Rat subchondral bone modulus is at least a 1000 times greater than cartilage modulus (Roemhildt, 2012b) supporting the assumption that the subchondral bone is rigid. Differences in the subchondral bone surface relative to bead locations may have been produced by differences in thresholds for segmenting the bony surfaces and this would present as differences in the separation distance with similar effects as differences in cartilage thicknesses. In this study, the rat cartilage was assumed to be of uniform thickness, though cartilage thickness varies regionally across the femur and tibia (Roemhildt, 2012a). Based on the sensitivities to cartilage thickness, a 10% change in thickness corresponds to 5.7–28.3% change in the contact stresses. However, variations in cartilage thicknesses should only have minor effects on the relative changes in contact stresses within an animal. The tibiofemoral contact location varies with flexion angle and limb position and may introduce error in the predicted contact stresses. For the heavier rats, there was little or no contact in the lateral compartment. Based on lateral compartment sensitivities, this may be due to the underestimation of cartilage thickness rom a study with smaller rats. Due to the sensitivity of the contact stresses to articular cartilage moduli and thicknesses, the accuracy of the contact stresses may be enhanced by using animal specific measures of cartilage material properties and thicknesses.

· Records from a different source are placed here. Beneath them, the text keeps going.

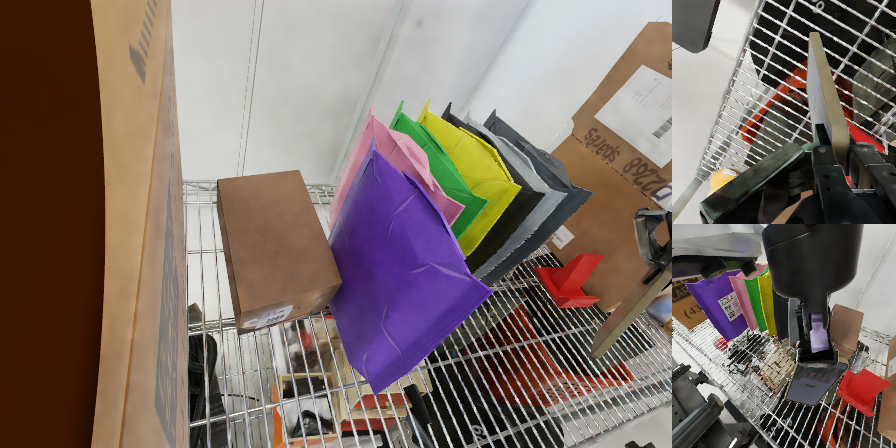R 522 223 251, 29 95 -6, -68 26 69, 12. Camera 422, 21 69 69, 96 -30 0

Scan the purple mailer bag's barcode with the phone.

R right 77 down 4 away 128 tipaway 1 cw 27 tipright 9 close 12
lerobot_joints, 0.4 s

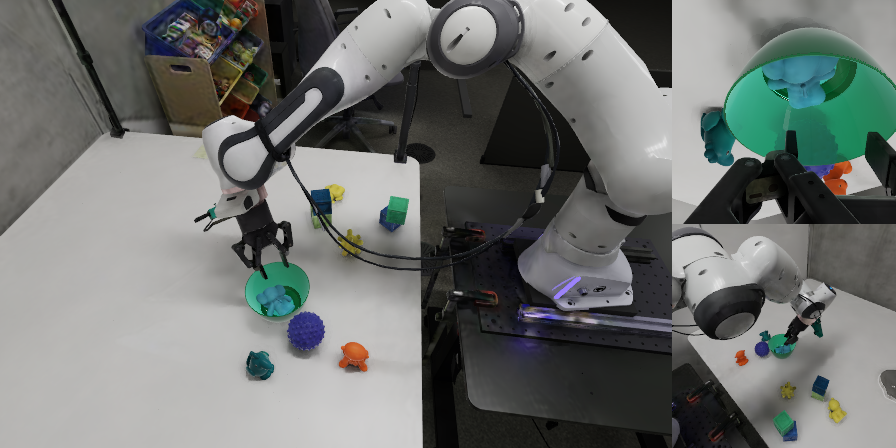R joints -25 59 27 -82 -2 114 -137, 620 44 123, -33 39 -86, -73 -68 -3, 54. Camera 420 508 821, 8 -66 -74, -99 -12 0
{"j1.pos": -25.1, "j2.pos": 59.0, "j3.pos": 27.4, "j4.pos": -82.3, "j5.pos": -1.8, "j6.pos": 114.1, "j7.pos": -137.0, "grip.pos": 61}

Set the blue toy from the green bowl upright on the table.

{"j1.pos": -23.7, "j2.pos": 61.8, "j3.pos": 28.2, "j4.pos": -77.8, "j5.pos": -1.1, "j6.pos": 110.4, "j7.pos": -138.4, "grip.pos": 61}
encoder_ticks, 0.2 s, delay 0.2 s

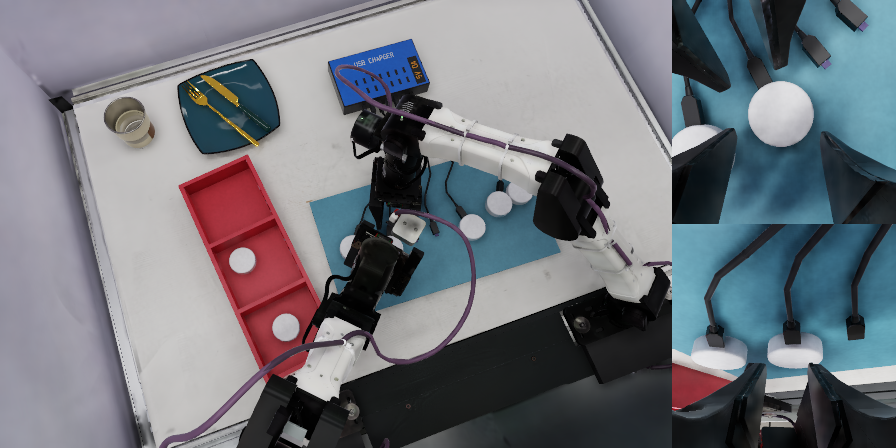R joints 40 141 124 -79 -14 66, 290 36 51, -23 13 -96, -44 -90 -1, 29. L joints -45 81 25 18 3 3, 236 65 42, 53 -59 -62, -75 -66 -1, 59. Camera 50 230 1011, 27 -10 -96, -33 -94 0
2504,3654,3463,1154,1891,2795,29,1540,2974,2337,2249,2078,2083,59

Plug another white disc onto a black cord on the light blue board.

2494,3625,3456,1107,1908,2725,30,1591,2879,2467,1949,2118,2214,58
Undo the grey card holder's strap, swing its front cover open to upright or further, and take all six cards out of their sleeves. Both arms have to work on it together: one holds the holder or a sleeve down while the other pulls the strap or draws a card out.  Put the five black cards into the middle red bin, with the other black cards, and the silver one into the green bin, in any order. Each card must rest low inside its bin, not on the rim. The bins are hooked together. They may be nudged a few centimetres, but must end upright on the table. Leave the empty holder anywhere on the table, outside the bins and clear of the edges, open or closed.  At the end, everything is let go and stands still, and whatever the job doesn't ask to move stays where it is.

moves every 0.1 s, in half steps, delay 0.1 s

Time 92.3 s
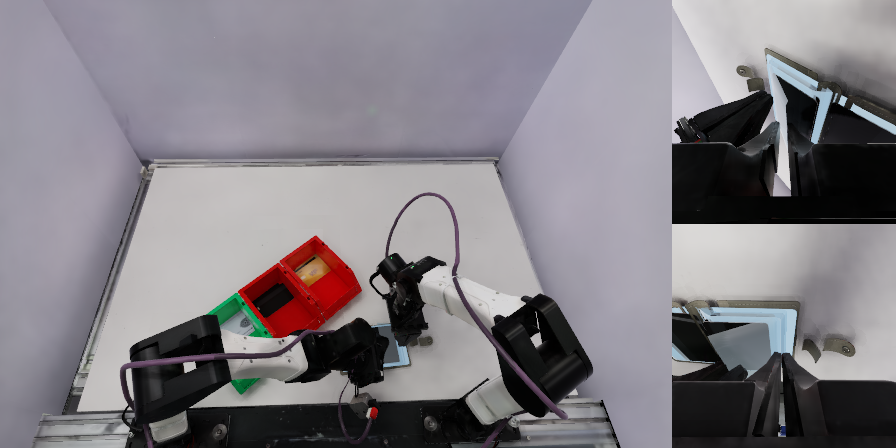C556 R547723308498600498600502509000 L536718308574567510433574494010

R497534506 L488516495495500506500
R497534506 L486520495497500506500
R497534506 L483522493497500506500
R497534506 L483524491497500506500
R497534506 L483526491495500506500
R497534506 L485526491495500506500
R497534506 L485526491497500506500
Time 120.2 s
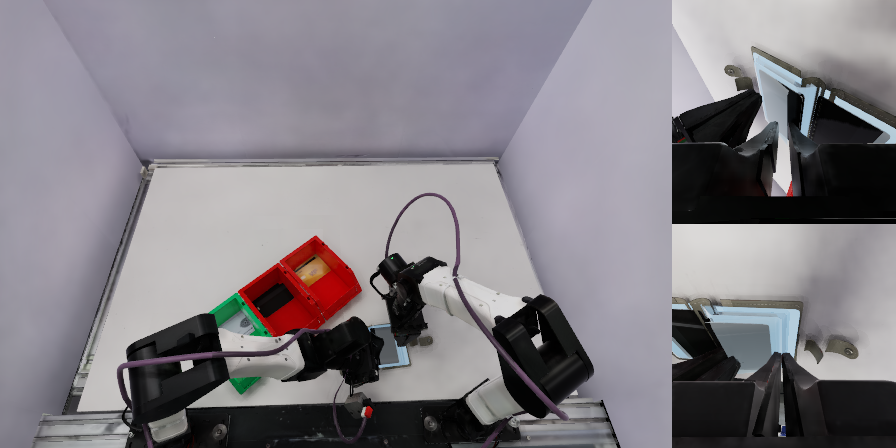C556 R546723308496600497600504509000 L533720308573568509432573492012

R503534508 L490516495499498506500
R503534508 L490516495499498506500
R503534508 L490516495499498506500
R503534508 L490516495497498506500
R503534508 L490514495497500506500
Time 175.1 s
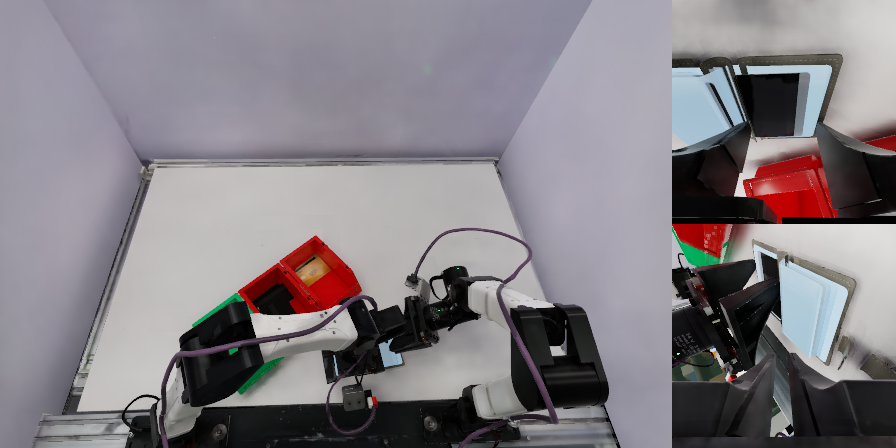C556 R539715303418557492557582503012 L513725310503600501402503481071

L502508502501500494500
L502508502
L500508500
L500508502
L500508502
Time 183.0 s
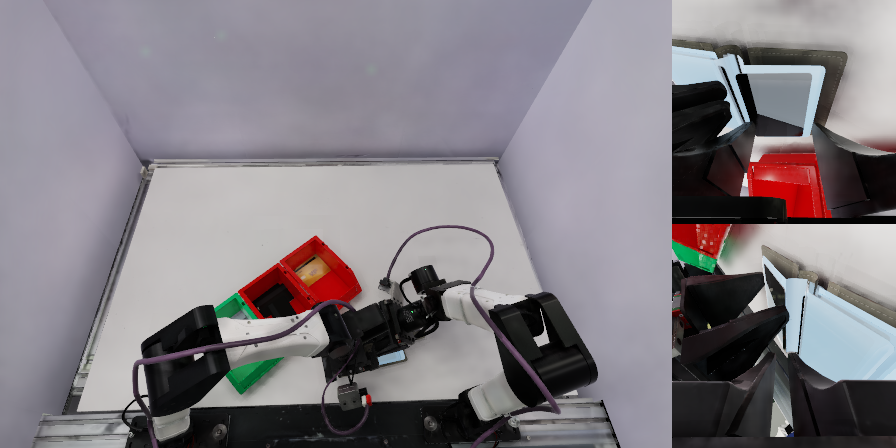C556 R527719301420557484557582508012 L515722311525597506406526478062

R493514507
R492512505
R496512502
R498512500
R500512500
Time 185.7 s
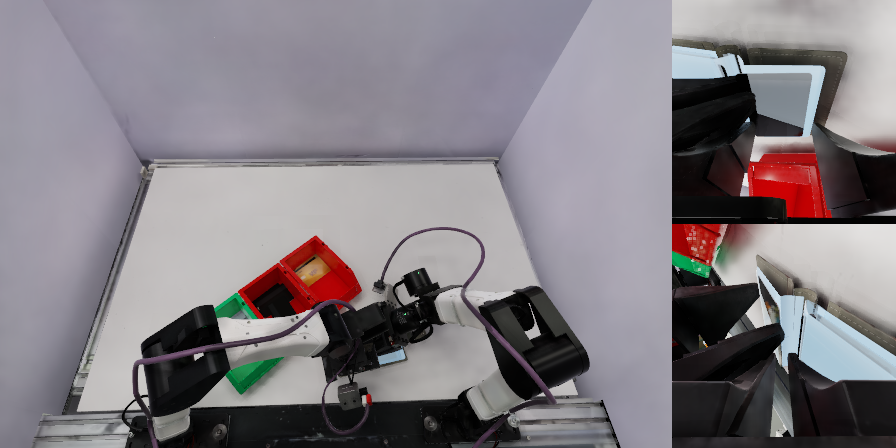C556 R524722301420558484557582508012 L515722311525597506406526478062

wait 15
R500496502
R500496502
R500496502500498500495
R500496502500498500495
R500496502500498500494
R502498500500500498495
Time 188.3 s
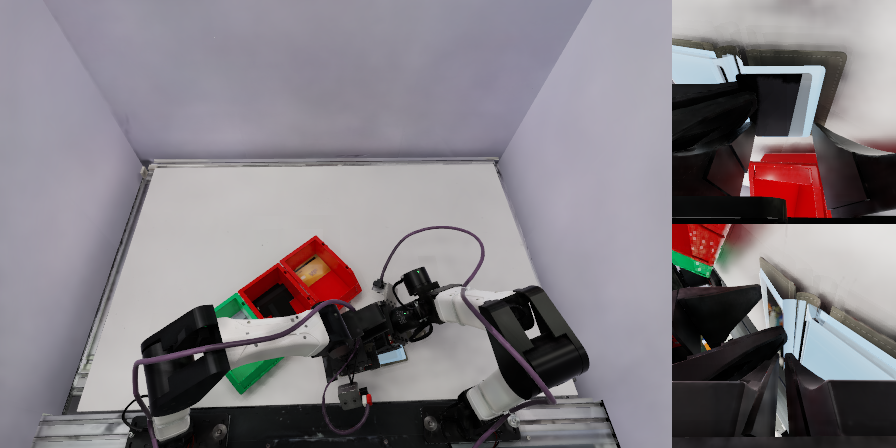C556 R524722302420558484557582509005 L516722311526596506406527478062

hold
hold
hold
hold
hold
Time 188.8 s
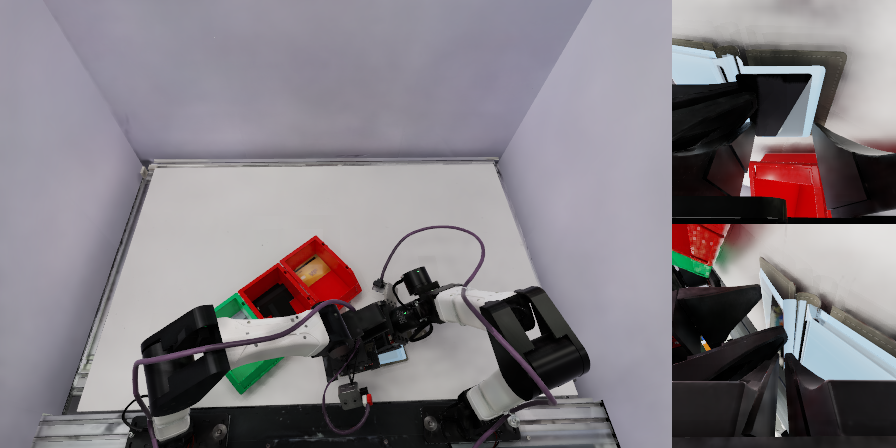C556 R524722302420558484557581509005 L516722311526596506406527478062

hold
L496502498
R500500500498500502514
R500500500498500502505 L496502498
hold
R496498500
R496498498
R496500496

Due to the difficulty in determining the soft tissue geometry of the menisci, they were not included in the discrete element model. In intact joints with intact menisci, omission of menisci in the DEA of contact stresses in tibiofemoral joints showed a decrease in contact areas with only minor changes in the centrally located peak contact stresses across the cartilage-cartilage interface as compared to including the meniscus in DEA (Anderson, 2010)(Supplement 1). This is in contrast to experimental studies of meniscectomy where removal of the meniscus from the joint results in increased contact stresses in cartilage-cartilage contact regions (Pozzi, 2010; Lee, 2006). By omitting the meniscus in the DEA in our study, the contact areas were underestimated and the spatially averaged contact stresses overestimated for the full contact region (cartilage-cartilage and cartilage-meniscus-cartilage contact regions), but remain valid in the cartilage-cartilage contact region. Since peak contact stresses occurred in areas of cartilage-cartilage contact, the absence of the meniscus in the DEA would not affect predicted peak stresses (Supplement 1 Fig. S1A).

The rat VLD model allows the investigation of varus loadings – a significant risk factor in the development of human primary OA. Increased rat tibiofemoral contact stresses across the cartilage-cartilage interface in the medial compartment produced by increased varus loadings are similar to those leading to degenerative changes in rat and human knees. Determination of contact stresses in rat tibiofemoral joints allow comparison of loading environments in a rat model to those in humans in both normal conditions and during the onset and progression of OA.